That's It: Peter King Should Stop Writing About Football
It's about time we've come to this. I don't care if he stays up until 4 a.m. all jittery from 800 espressos pounding out this nonsense just so's the lay folk can have their Monday morning football summary- this quality of writing and lack of editing/fact checking is absolutely abysmal. Edit this shit, SI. God.
We'll start with some minor objections:
6. Green Bay (5-1). Not to rub it in, but the Giants' Derrick Ward was inactive Sunday -- and still leads the entire Green Bay team in rushing, 448 yards to 394.

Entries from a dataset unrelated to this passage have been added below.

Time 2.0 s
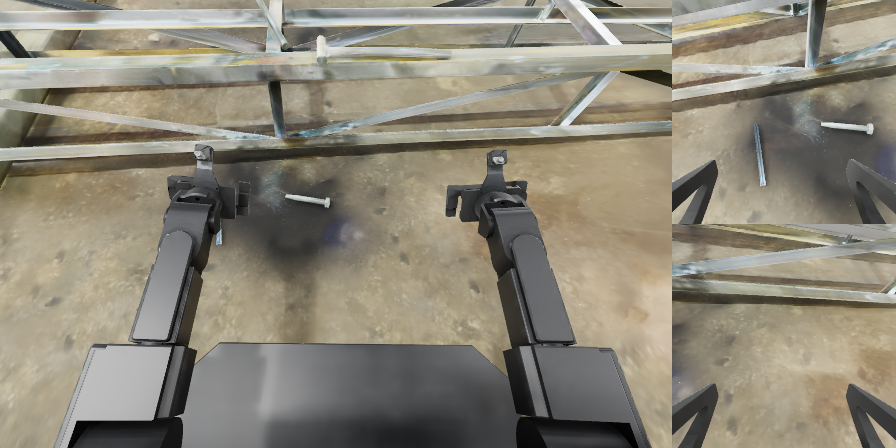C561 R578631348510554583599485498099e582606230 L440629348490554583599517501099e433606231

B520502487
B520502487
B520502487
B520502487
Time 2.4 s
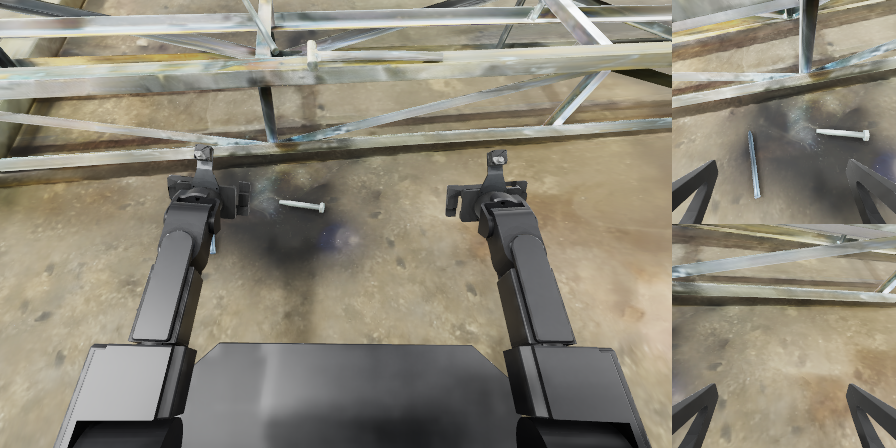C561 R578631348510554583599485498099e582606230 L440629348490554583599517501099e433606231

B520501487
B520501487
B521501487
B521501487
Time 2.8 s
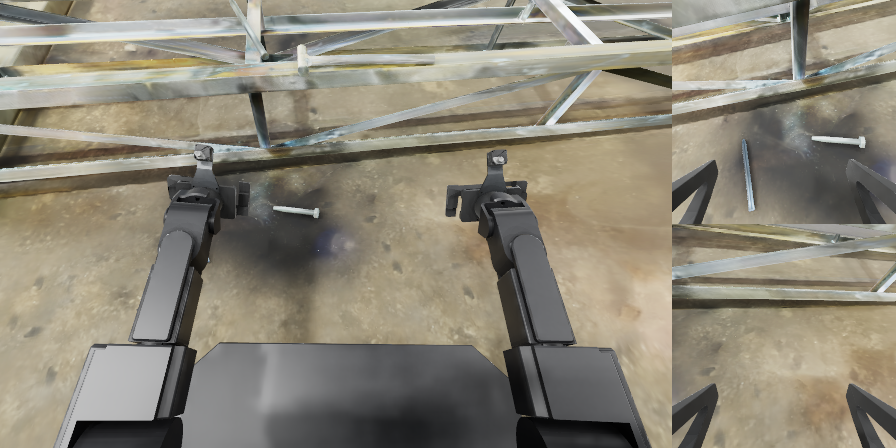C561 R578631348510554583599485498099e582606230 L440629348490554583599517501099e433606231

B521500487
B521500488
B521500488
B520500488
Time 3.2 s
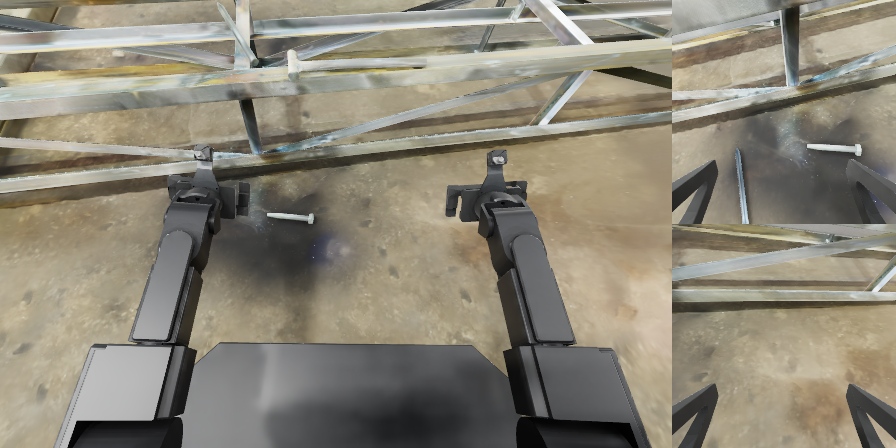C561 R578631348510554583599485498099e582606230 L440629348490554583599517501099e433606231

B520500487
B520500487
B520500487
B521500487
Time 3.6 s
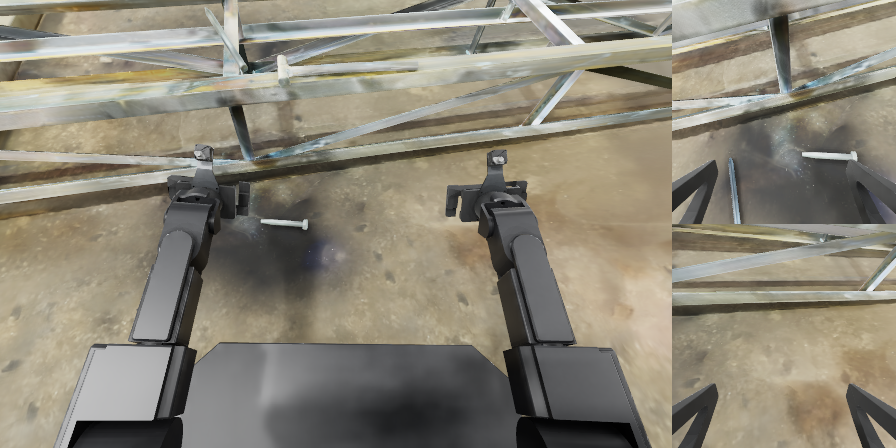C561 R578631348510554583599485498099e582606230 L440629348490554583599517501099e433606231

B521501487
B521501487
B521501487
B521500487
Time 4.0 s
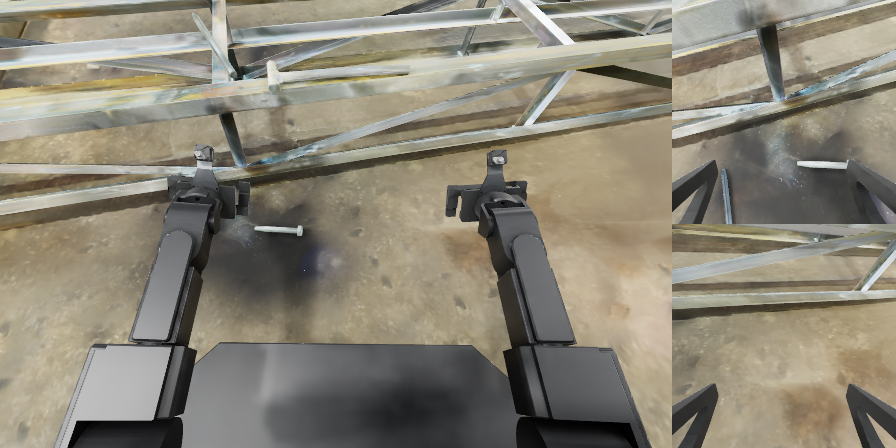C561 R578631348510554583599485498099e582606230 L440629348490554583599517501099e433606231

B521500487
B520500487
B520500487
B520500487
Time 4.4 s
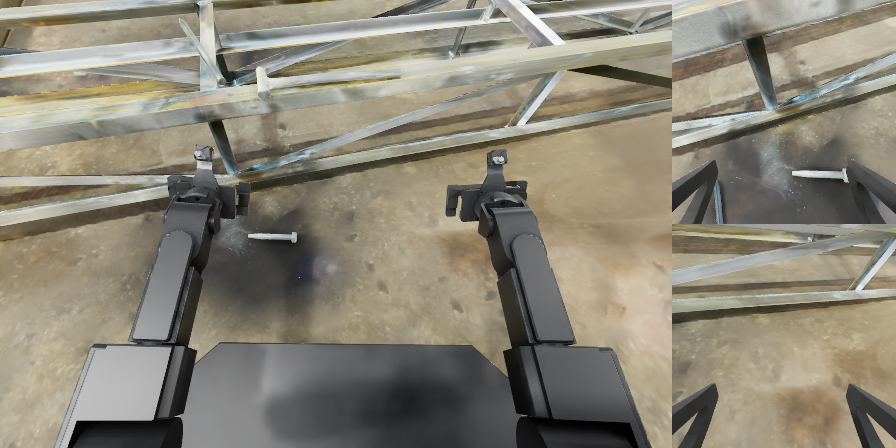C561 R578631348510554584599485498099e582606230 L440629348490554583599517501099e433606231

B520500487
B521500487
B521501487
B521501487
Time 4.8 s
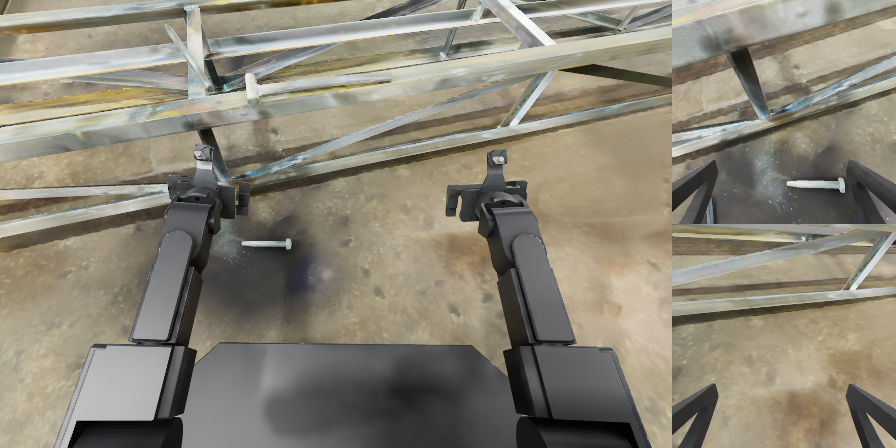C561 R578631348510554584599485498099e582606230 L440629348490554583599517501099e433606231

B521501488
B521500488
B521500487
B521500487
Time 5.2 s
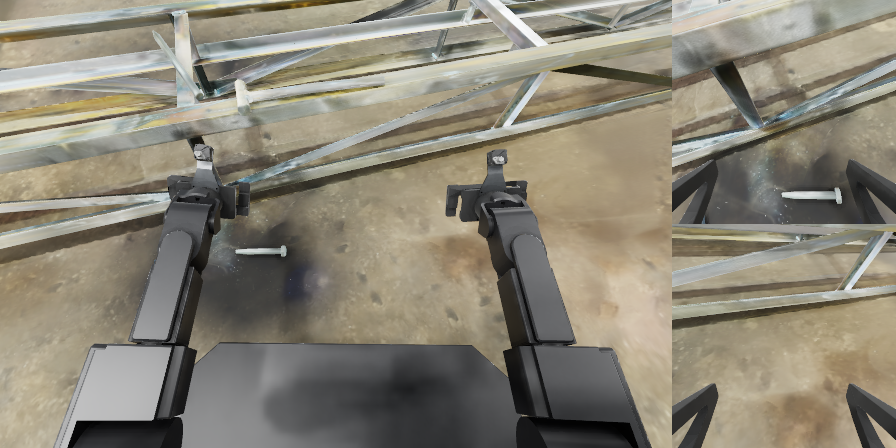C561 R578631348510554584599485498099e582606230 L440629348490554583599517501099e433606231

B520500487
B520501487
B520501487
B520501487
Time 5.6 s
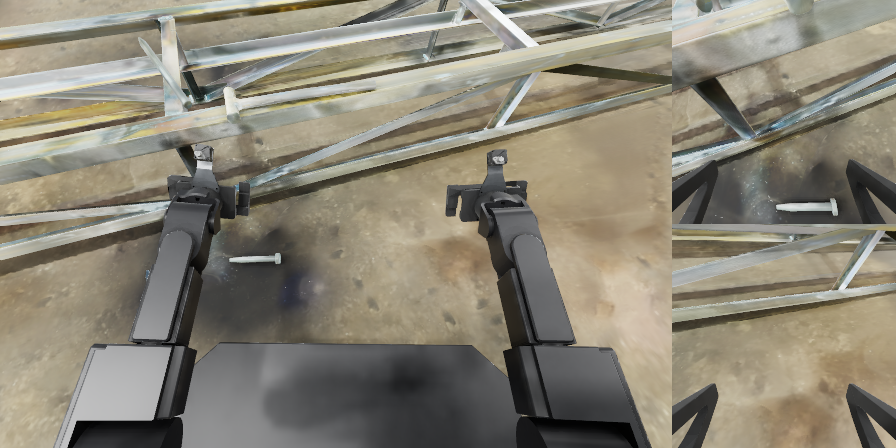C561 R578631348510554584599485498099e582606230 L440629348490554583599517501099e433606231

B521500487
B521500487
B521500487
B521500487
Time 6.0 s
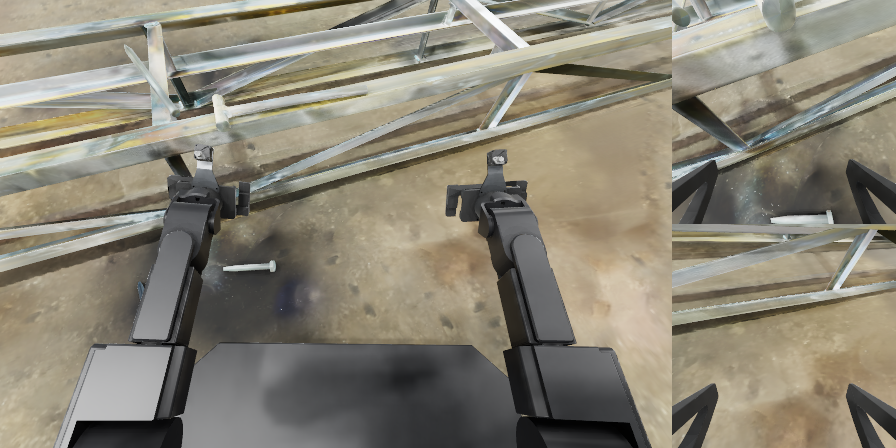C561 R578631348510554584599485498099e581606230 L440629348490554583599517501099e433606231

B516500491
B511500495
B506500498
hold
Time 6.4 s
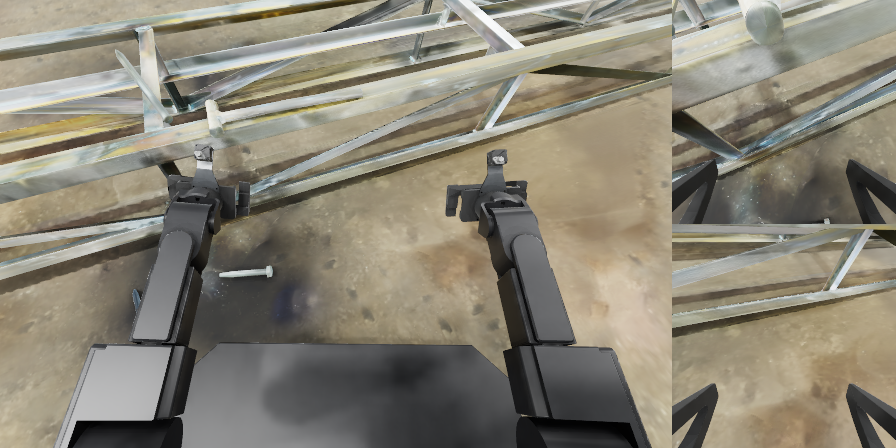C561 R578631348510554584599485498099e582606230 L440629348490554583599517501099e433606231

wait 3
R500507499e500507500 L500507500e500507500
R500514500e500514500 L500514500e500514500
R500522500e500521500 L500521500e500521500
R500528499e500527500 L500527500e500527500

Yes, also Green Bay hasn't played yet this week. Still maybe a kind of crazy stat, but weakened by this fact. So just leave it out. Edit it out. Somebody, please.
Another:
Want to see a brilliant series against the Colts? Get a tape of Vinny Testaverde's game-opening, 18-play, 80-yard, 11-minute touchdown drive Sunday. It included a six-yard Vinny sneak, terrific play-clock bleeding, and 12 rushes for 37 yards.
What exactly is it about 3.1 yards/rush that is so brilliant, Peter? Tell me, you asshole, and it better not have anything to do with taking lots of time. I mean, I guess it's good to take time away from Peyton...and I guess anytime you see a 78-year old run for 6 yards, it's pretty cool...but it's also good to be able to move the ball quickly in large chunks. Do you really think Vinny didn't want to just throw an 80-yard bomb and be done with it?
But here's the real kicker, re: the Patriot's schedule:
...the other game that has a chance to be competitive -- notice I didn't say "the game they have a chance to lose?'' -- is the Monday-nighter on Dec. 3 at Baltimore. No team gets up for a prime time, national TV game like the Ravens.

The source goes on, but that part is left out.